Knick-knacks from The Apartment are strewn around the house, from a pot of Bronx-based artist Livia Cetti’s handmade paper geraniums (from €356) and Jean Roger’s ceramic candlesticks (€342) to Needleman’s hand-woven baskets (from €300) and enamelled 18th-century glass bottles (€1,095 for a pair). “I really try to make sure that all the things I have in The Apartment are things that I would live with myself,” Busck says. “If I’m in doubt, I always think, ‘Would I bring this to my home?’ And if it doesn’t pass the test, it doesn’t go in.” Though most surfaces have been filled with trinkets and decorative objets, everything feels considered. “I like to use things – they’re not just for show,” says Busck. “That’s probably why I love baskets, because they have been used for centuries and are so universal but can still be beautiful objects.”
She continues through to her “favourite room”, the laundry room, which has been adorned in delicate blueberry-print wallpaper from Antoinette Poisson. “I have a real soft spot for textiles and folk art,” she says, gesturing to the vintage Japanese wrapping cloth on the wall and the antique cabinet filled with variously patterned fabrics. “My kids were like, ‘Why don’t you just have the laundry room down in the basement?’, but I told them that as long as I’m doing the laundry, I need light,” she says. “I spend a lot of time here, and I think that is what a home is all about, having nice places in which to do the daily chores.”
Her bedroom is an oasis of calm, with a balcony looking onto the sea, soft-blue and ditsy floral furnishings and a recessed bookcase she designed with the architect Salem Charabi. “We can be up here reading for hours,” she says, “and in the wintertime you have the view of all these small houses lit up, and it just looks so cosy.”
She leads me through to the adjoining dressing room, where mounted rails are lined with colourful patchwork jackets, striped and polkadot shirts and vintage dresses festooned with buds. “You will not find many black pieces in there,” she laughs.
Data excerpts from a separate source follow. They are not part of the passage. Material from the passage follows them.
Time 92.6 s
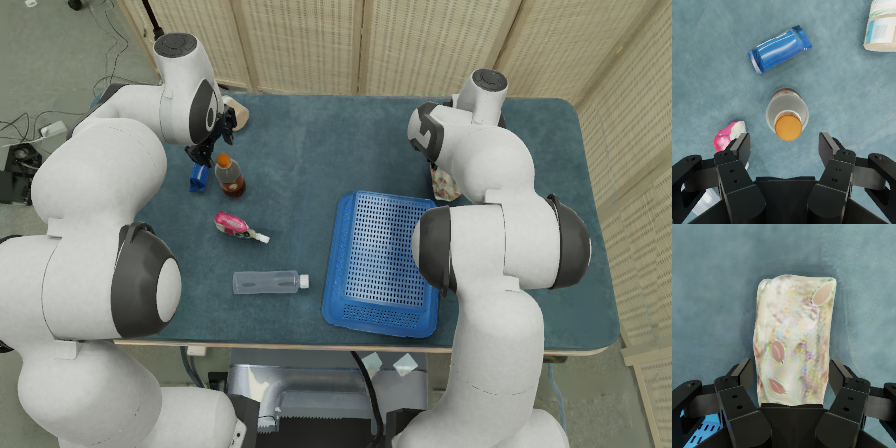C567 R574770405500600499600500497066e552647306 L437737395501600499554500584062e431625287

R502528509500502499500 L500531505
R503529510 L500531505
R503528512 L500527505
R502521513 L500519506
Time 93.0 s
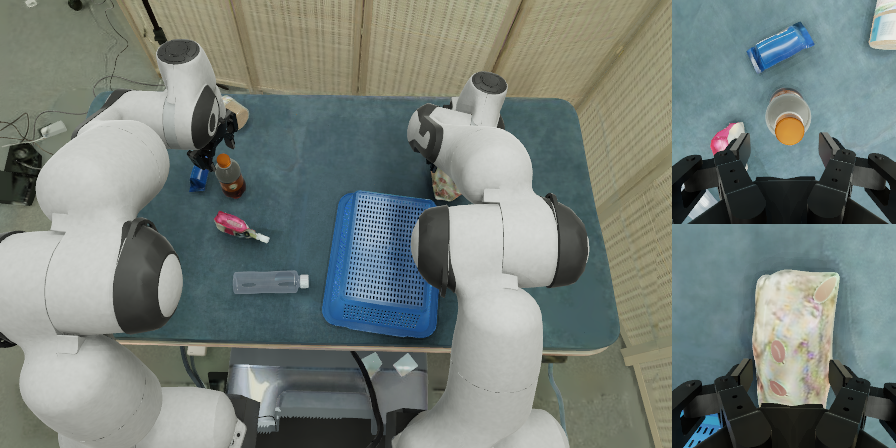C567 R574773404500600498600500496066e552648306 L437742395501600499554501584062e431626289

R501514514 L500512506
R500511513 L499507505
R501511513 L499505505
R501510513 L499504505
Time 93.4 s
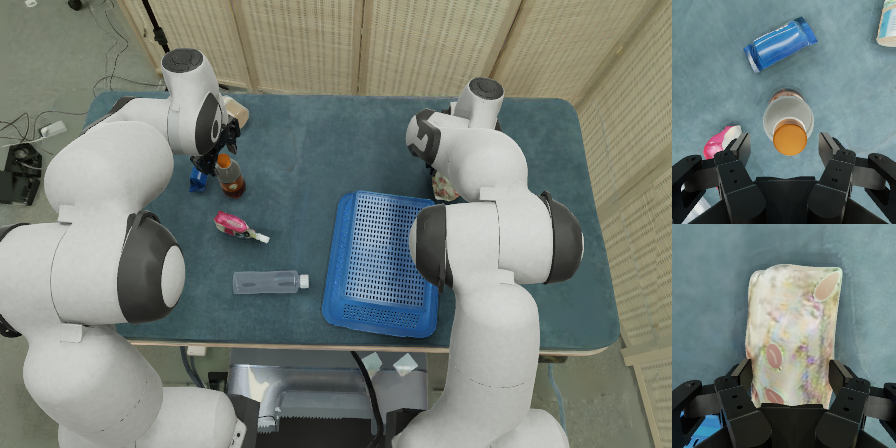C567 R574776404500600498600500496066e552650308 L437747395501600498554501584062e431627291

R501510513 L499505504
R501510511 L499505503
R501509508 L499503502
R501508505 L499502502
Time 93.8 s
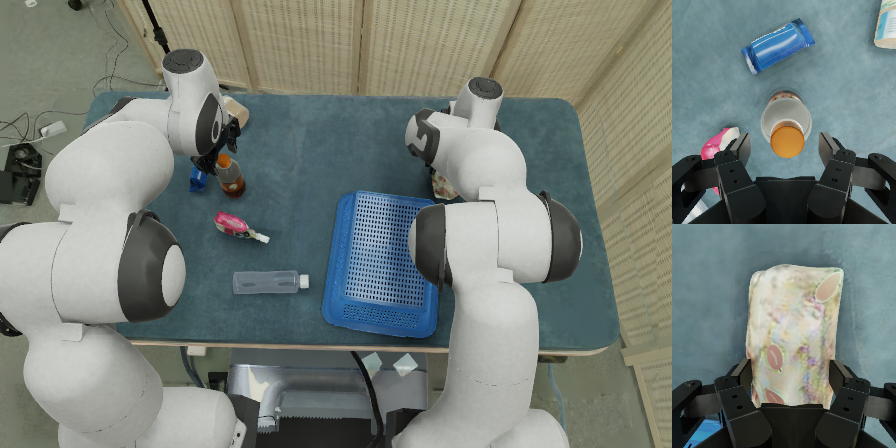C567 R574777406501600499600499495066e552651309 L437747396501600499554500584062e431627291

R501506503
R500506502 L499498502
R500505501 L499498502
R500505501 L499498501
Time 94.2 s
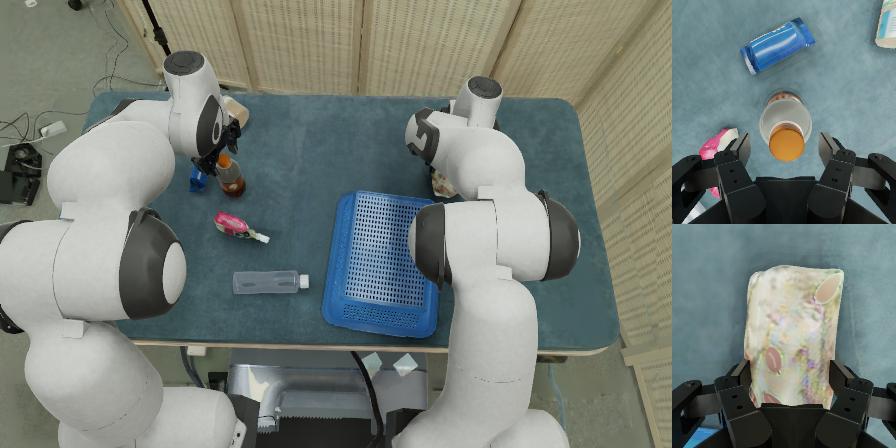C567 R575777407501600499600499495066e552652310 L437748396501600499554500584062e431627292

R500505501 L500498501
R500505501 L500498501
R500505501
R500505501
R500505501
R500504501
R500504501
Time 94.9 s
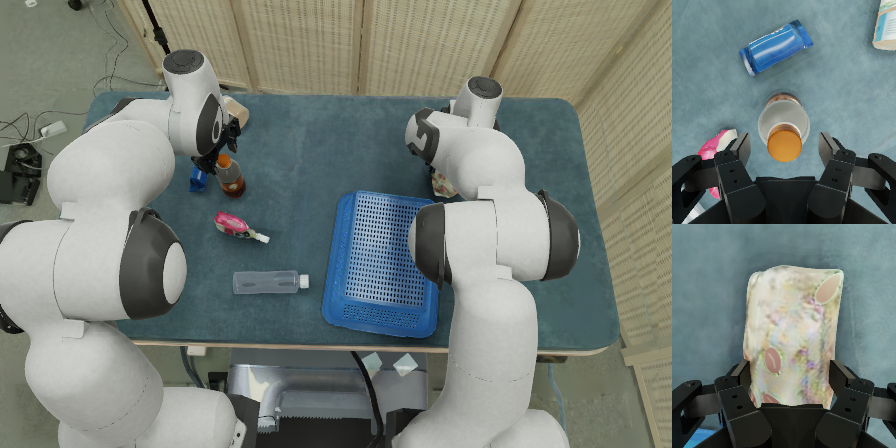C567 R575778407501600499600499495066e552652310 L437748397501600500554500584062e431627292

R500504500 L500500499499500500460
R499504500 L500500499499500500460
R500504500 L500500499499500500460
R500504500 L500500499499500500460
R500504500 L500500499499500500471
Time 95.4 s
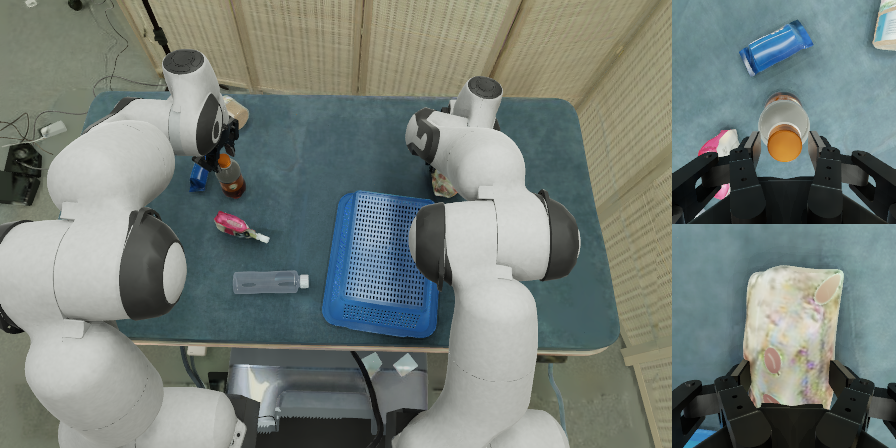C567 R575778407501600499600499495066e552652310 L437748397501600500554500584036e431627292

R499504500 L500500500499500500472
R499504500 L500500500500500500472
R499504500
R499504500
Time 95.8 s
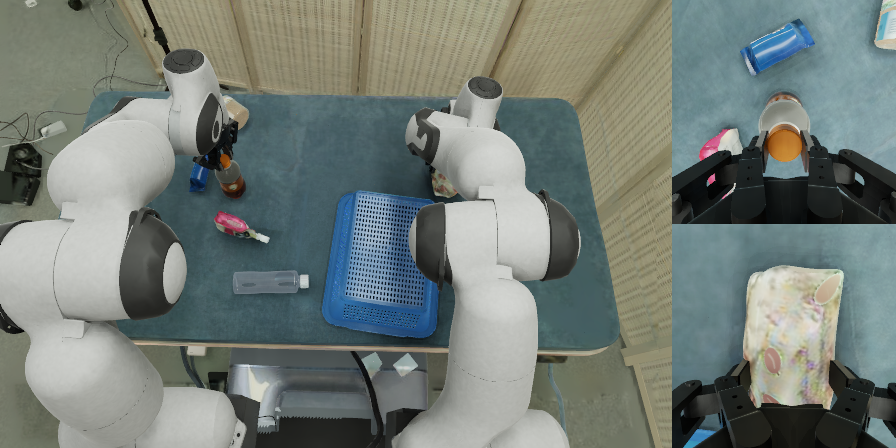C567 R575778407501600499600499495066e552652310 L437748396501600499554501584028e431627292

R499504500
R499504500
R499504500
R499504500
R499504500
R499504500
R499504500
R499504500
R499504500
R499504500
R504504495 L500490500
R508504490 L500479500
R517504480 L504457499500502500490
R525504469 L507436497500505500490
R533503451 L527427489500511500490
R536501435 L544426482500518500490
Bohemian beaded necklaces hang off hooks on the walls like baubles, with everything designed to be immediately grabbable. “I’m a bit impatient, so I want getting dressed to be quick and easy,” she says. “I also feel like I wear my clothes in a different way, because I can see everything and it makes it easier to mix and match things”.
Much like her approach to dressing, her interiors are intuitive and emotional, unbound by rules and masterfully flitting between different styles and influences. “I believe that when you follow your heart and buy things that you like, they somehow come together,” she says. “It’s the mix that makes a home interesting.”